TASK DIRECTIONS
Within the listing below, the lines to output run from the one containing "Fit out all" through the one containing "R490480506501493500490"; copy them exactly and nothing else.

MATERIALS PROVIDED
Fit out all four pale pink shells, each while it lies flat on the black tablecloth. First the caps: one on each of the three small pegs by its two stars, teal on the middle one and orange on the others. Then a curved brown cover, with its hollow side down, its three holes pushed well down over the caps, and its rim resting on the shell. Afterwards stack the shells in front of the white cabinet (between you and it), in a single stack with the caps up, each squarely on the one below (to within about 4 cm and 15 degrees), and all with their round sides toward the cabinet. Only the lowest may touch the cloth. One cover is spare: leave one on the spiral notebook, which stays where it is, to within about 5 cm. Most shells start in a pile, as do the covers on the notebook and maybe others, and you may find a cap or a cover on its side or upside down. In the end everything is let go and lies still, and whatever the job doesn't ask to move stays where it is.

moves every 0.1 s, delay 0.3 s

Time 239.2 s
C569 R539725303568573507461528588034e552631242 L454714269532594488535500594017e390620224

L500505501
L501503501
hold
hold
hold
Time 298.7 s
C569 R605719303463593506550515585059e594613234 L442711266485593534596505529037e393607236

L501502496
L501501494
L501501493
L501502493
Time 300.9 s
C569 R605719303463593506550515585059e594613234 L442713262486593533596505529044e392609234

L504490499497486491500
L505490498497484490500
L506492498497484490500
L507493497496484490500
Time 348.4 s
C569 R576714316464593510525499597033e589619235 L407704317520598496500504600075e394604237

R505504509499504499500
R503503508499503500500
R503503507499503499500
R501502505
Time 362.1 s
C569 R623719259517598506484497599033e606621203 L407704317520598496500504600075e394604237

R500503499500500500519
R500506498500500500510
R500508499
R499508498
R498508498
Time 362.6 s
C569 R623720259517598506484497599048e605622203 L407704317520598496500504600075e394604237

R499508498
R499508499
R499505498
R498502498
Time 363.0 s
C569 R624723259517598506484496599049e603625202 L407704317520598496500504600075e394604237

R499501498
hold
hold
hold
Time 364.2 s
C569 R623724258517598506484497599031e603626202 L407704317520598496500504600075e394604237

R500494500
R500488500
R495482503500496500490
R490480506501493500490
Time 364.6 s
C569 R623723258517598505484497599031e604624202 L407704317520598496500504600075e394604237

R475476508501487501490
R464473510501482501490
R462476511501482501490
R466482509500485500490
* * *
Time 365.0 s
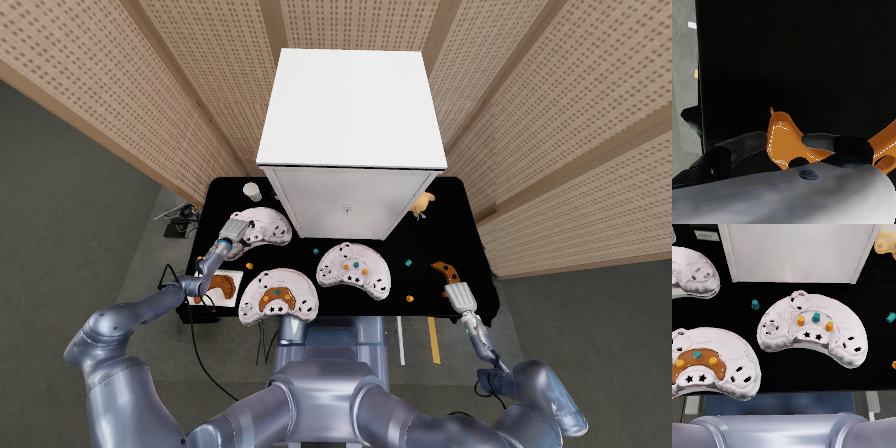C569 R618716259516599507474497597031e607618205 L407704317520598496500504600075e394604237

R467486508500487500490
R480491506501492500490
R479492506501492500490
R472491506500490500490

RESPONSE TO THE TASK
Fit out all four pale pink shells, each while it lies flat on the black tablecloth. First the caps: one on each of the three small pegs by its two stars, teal on the middle one and orange on the others. Then a curved brown cover, with its hollow side down, its three holes pushed well down over the caps, and its rim resting on the shell. Afterwards stack the shells in front of the white cabinet (between you and it), in a single stack with the caps up, each squarely on the one below (to within about 4 cm and 15 degrees), and all with their round sides toward the cabinet. Only the lowest may touch the cloth. One cover is spare: leave one on the spiral notebook, which stays where it is, to within about 5 cm. Most shells start in a pile, as do the covers on the notebook and maybe others, and you may find a cap or a cover on its side or upside down. In the end everything is let go and lies still, and whatever the job doesn't ask to move stays where it is.

moves every 0.1 s, delay 0.3 s

Time 239.2 s
C569 R539725303568573507461528588034e552631242 L454714269532594488535500594017e390620224

L500505501
L501503501
hold
hold
hold
Time 298.7 s
C569 R605719303463593506550515585059e594613234 L442711266485593534596505529037e393607236

L501502496
L501501494
L501501493
L501502493
Time 300.9 s
C569 R605719303463593506550515585059e594613234 L442713262486593533596505529044e392609234

L504490499497486491500
L505490498497484490500
L506492498497484490500
L507493497496484490500
Time 348.4 s
C569 R576714316464593510525499597033e589619235 L407704317520598496500504600075e394604237

R505504509499504499500
R503503508499503500500
R503503507499503499500
R501502505
Time 362.1 s
C569 R623719259517598506484497599033e606621203 L407704317520598496500504600075e394604237

R500503499500500500519
R500506498500500500510
R500508499
R499508498
R498508498
Time 362.6 s
C569 R623720259517598506484497599048e605622203 L407704317520598496500504600075e394604237

R499508498
R499508499
R499505498
R498502498
Time 363.0 s
C569 R624723259517598506484496599049e603625202 L407704317520598496500504600075e394604237

R499501498
hold
hold
hold
Time 364.2 s
C569 R623724258517598506484497599031e603626202 L407704317520598496500504600075e394604237

R500494500
R500488500
R495482503500496500490
R490480506501493500490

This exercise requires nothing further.